Attorney General rubbishes ULS petition over Odoki

Aug 25, 2013

Uganda’s Attorney General Peter Nyombi has dismissed as nonsensical a petition by some members of the Uganda Law Society (ULS) seeking to suspend his membership.

By Hillary Nsambu                  

Uganda’s Attorney General Peter Nyombi has dismissed as nonsensical a petition by some members of the Uganda Law Society (ULS) seeking to suspend his membership on the ground that he had failed to properly advise the President against re-appointing retired Chief Justice Benjamin Odoki.
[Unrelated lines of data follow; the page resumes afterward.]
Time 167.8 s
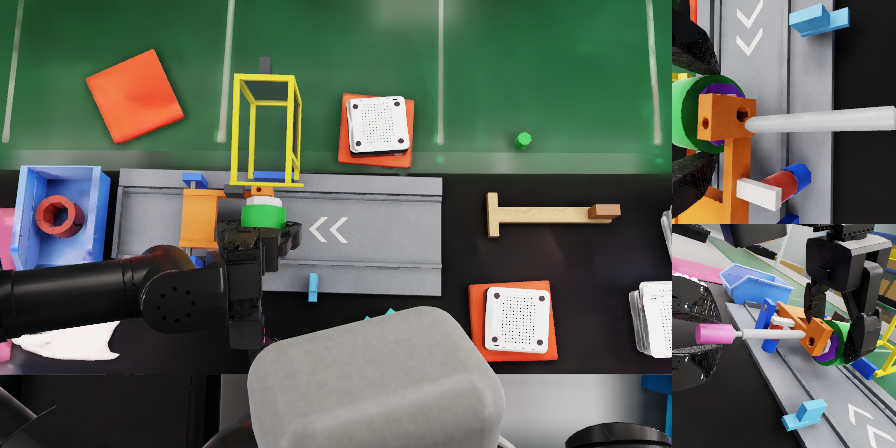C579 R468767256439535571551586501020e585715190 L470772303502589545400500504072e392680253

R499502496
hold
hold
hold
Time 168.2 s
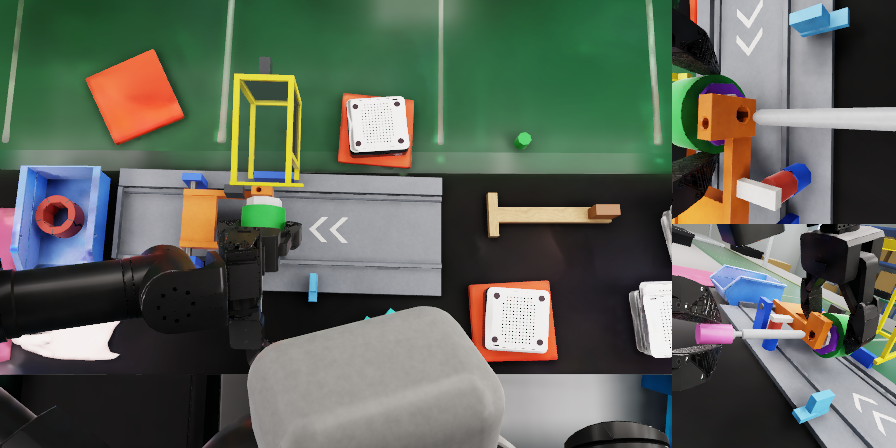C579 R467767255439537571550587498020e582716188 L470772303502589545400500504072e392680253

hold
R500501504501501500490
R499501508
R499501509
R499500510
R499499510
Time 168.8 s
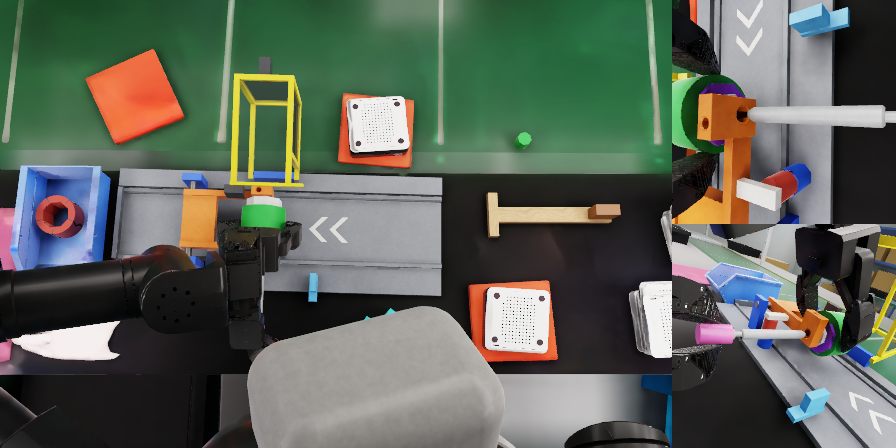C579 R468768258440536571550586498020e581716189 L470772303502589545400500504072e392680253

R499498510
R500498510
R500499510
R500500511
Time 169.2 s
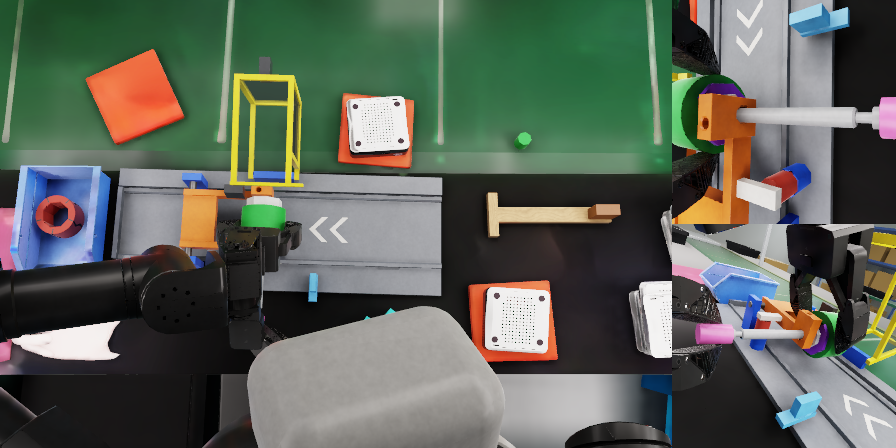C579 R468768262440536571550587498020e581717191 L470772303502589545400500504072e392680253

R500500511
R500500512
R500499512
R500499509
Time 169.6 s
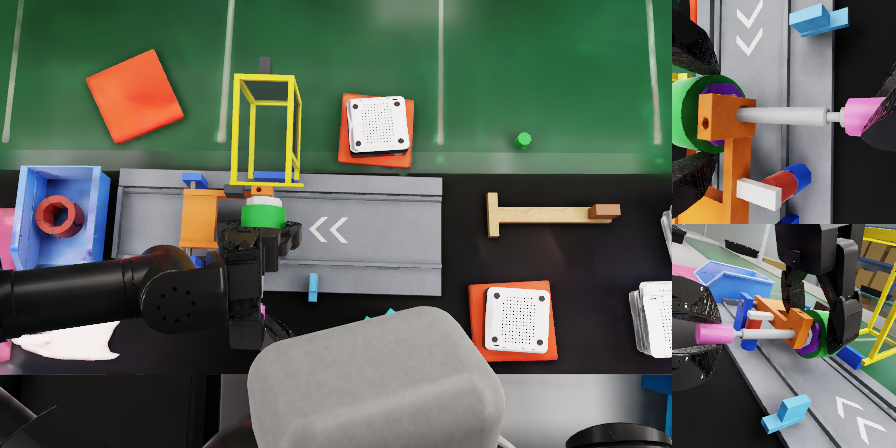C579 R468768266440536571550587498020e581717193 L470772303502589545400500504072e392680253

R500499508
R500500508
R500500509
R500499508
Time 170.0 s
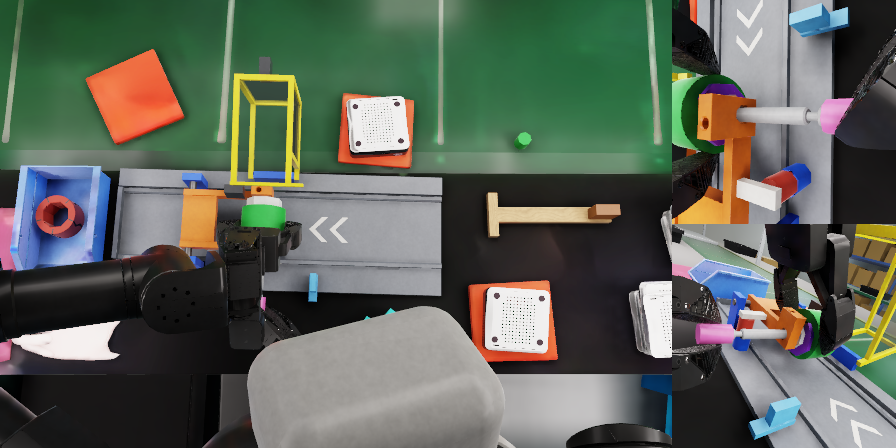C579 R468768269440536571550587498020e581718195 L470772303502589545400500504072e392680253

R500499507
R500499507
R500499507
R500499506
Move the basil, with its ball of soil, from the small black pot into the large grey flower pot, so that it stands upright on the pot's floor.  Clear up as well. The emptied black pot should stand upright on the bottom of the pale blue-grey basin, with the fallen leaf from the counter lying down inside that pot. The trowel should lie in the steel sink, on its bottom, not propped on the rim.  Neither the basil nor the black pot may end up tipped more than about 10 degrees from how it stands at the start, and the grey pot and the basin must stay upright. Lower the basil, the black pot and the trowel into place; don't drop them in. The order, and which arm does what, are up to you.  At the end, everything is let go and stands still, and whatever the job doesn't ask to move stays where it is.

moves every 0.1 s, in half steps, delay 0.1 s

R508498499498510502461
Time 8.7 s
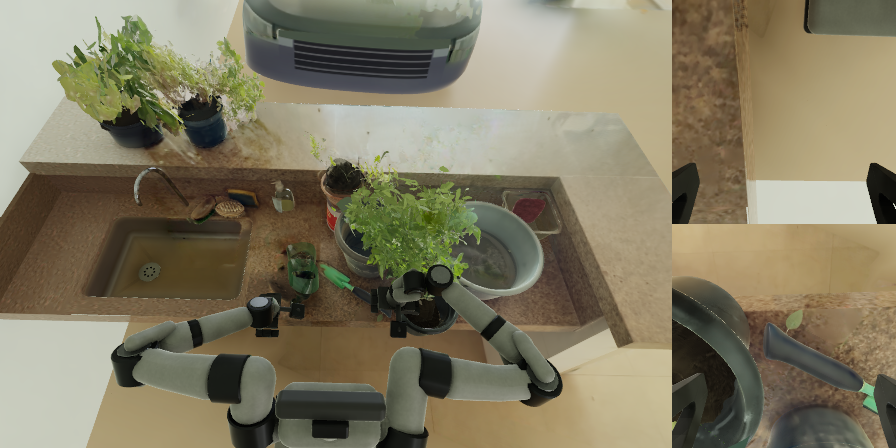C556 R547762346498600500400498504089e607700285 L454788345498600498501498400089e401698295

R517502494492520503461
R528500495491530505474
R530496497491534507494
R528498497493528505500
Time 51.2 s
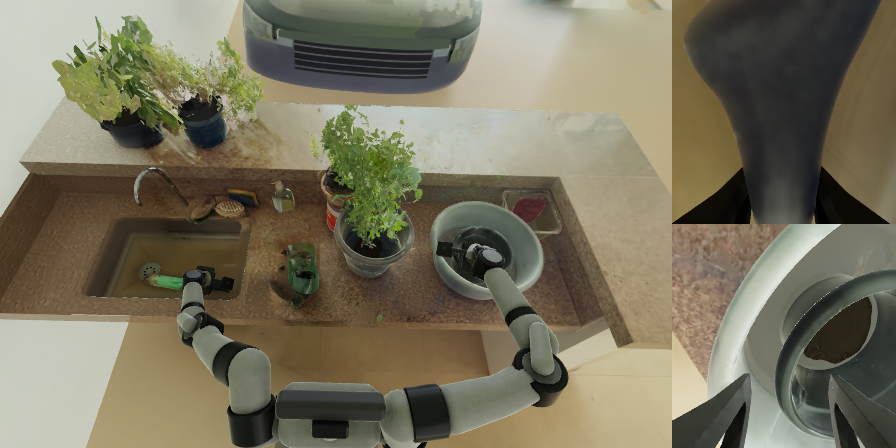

“I call it nonsensical because first of all the petitioners had not sought President’s view about the issue neither had they heard him complaining about my advice to him. None of them has ever come to me to find out what I could say about the issue. I can only say that the petitioners want to use the Uganda Law Society for their selfish ends,” Nyombi said on phone.

Nyombi also told The New Vision that when some executive members of the ULS called on him at his chambers recently, he had to caution them to be careful with such members of the society who are bent to use the noble society so that they could gain their own gains.

Sixteen members of the ULS who signed the petition sated that the Attorney General had failed in his statutory duties when he failed to properly advise the President against the re-appointment of Odoki.

In their three-page petition, the lawyers urged the ULS to convene an urgent extraordinary general meeting to consider suspending Nyombi’s membership from the society. They accused him of irresponsible behaviour and lack of respect to the Constitution and other laws and; as a result Ugandans and particularly the legal fraternity suffered undue embarrassment.

The petitioners also accused Nyombi of misadvising the President on the appointment of General Aronda Nyakairima, a senior UPDF officer as Minister in Charge of Uganda’s internal affairs.

The lawyers also blamed Nyombi saying he poorly handled a constitutional petition in which a lawyer, Severino Twinobusingye was awarded sh11b as instruction fees despite public outcry including that of the Principal Judge Yorokamu Bamwine against the exorbitant award.

The lawyers also blamed Nyombi for his unsolicited legal opinion, which they said was condemning and castigating the Speaker of Parliament, Rebecca Kadaga, for ruling that she was not constitutionally mandated to sack the MPs expelled by the NRM party.